Return to the "Advanced Topics" page.



Chunking in HDF5

Introduction

Datasets in HDF5 not only provide a convenient, structured, and self-describing way to store data, but are also designed to do so with good performance. In order to maximize performance, the HDF5 library provides ways to specify how the data is stored on disk, how it is accessed, and how it should be held in memory.

What are Chunks?

Datasets in HDF5 can represent arrays with any number of dimensions (up to 32). However, in the file this dataset must be stored as part of the 1-dimensional stream of data that is the low-level file. The way in which the multidimensional dataset is mapped to the serial file is called the layout. The most obvious way to accomplish this is to simply flatten the dataset in a way similar to how arrays are stored in memory, serializing the entire dataset into a monolithic block on disk, which maps directly to a memory buffer the size of the dataset. This is called a contiguous layout.

An alternative to the contiguous layout is the chunked layout. Whereas contiguous datasets are stored in a single block in the file, chunked datasets are split into multiple chunks which are all stored separately in the file. The chunks can be stored in any order and any position within the HDF5 file. Chunks can then be read and written individually, improving performance when operating on a subset of the dataset.

The API functions used to read and write chunked datasets are exactly the same functions used to read and write contiguous datasets. The only difference is a single call to set up the layout on a property list before the dataset is created. In this way, a program can switch between using chunked and contiguous datasets by simply altering that call. Example 1, below, creates a dataset with a size of 12x12 and a chunk size of 4x4. The example could be change to create a contiguous dataset instead by simply commenting out the call to H5Pset_chunk.

  
#include 
int main(void) {
	hid_t		file_id, dset_id, space_id, dcpl_id;
	hsize_t	chunk_dims[2] = {4, 4};
	hsize_t	dset_dims[2] = {12, 12};
	int		buffer[12][12];

	/* Create the file */
	file_id = H5Fcreate(file.h5, H5F_ACC_TRUNC, H5P_DEFAULT, H5P_DEFAULT);

	/* Create a dataset creation property list and set it to use chunking
	 */
	dcpl_id = H5Pcreate(H5P_DATASET_CREATE);
	H5Pset_chunk(dcpl_id, 2, chunk_dims);

	/* Create the dataspace and the chunked dataset */
	space_id = H5Screate_simple(2, dset_dims, NULL);
	dset_id = H5Dcreate(file, dataset, H5T_NATIVE_INT, space_id, dcpl_id, 
H5P_DEFAULT);

	/* Write to the dataset */
	buffer = 
	H5Dwrite(dset_id, H5T_NATIVE_INT, H5S_ALL, H5S_ALL, H5P_DEFAULT, buffer);

	/* Close */
	H5Dclose(dset_id);
	H5Sclose(space_id);
	H5Pclose(dcpl_id);
	H5Fclose(file_id);
	return 0;
}
  
  
Example 1: Creating a chunked dataset

The chunks of a chunked dataset are split along logical boundaries in the dataset's representation as an array, not along boundaries in the serialized form. Suppose a dataset has a chunk size of 2x2. In this case, the first chunk would go from (0,0) to (2,2), the second from (0,2) to (2,4), and so on. By selecting the chunk size carefully, it is possible to fine tune I/O to maximize performance for any access pattern. Chunking is also required to use advanced features such as compression and dataset resizing.

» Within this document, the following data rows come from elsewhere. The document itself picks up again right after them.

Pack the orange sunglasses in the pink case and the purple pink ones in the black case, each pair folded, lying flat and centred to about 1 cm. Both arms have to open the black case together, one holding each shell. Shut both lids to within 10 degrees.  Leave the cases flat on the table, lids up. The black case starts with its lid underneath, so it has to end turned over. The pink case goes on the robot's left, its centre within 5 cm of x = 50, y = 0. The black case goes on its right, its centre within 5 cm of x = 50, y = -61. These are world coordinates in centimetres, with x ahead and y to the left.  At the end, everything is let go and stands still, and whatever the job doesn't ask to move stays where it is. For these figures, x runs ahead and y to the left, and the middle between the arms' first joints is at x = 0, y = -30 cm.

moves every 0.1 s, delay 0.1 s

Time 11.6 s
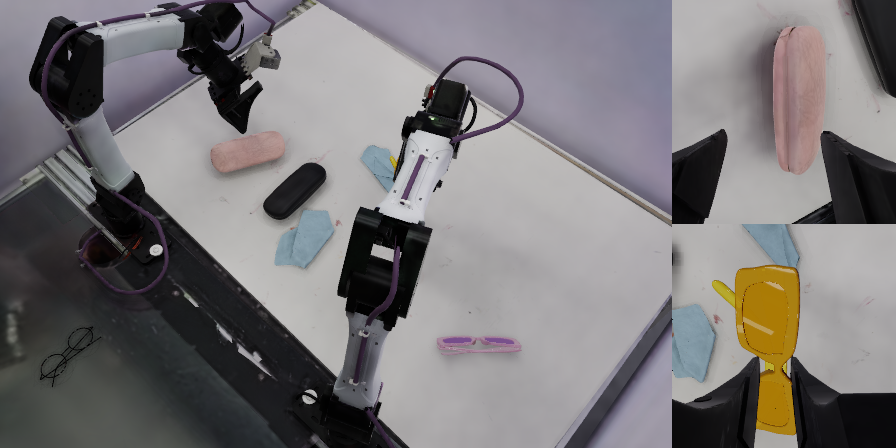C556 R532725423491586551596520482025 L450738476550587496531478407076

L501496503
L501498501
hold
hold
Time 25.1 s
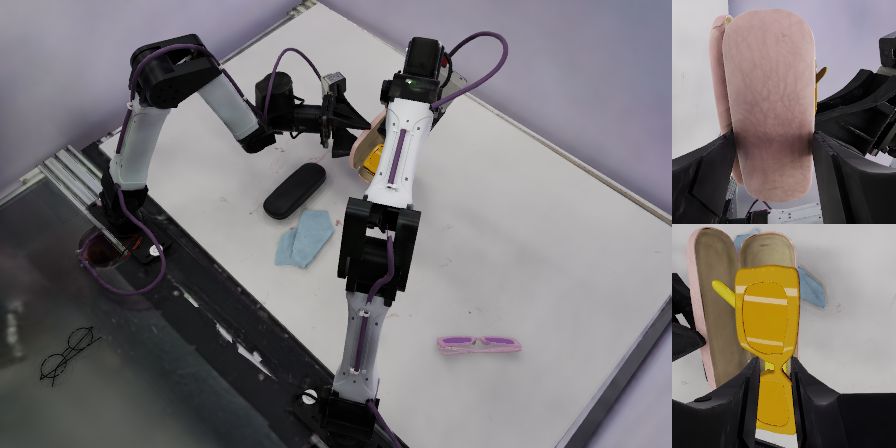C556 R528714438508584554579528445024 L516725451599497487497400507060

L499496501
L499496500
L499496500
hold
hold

Contiguous dataset                  Chunked dataset
Figure 1: Contiguous dataset   Figure 2: Chunked dataset

Data Storage Order

To understand the effects of chunking on I/O performance it is necessary to understand the order in which data is actually stored on disk. When using the C interface, data elements are stored in "row-major" order, meaning that, for a 2- dimensional dataset, rows of data are stored in-order on the disk. This is equivalent to the storage order of C arrays in memory.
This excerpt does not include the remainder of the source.